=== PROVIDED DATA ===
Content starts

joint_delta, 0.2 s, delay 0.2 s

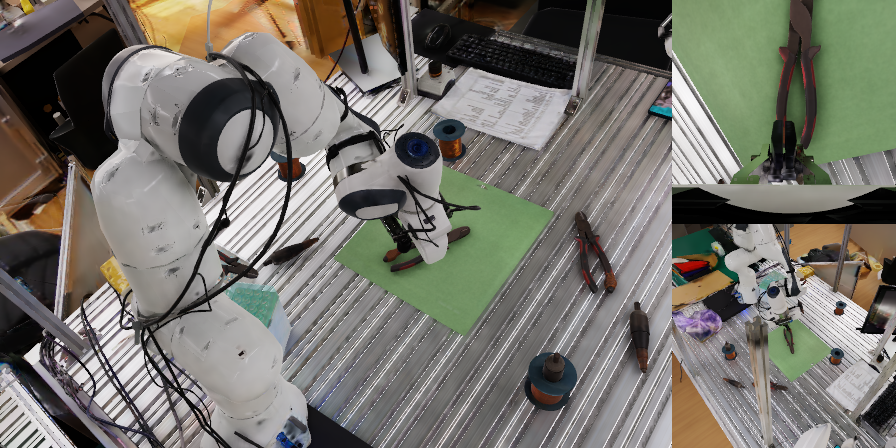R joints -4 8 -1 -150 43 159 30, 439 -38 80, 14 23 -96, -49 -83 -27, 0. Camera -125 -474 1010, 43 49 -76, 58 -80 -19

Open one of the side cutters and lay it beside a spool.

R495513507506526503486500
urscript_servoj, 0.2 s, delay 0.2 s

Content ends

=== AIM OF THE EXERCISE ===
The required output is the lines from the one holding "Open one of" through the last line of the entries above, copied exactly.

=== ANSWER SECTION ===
Open one of the side cutters and lay it beside a spool.

R495513507506526503486500
urscript_servoj, 0.2 s, delay 0.2 s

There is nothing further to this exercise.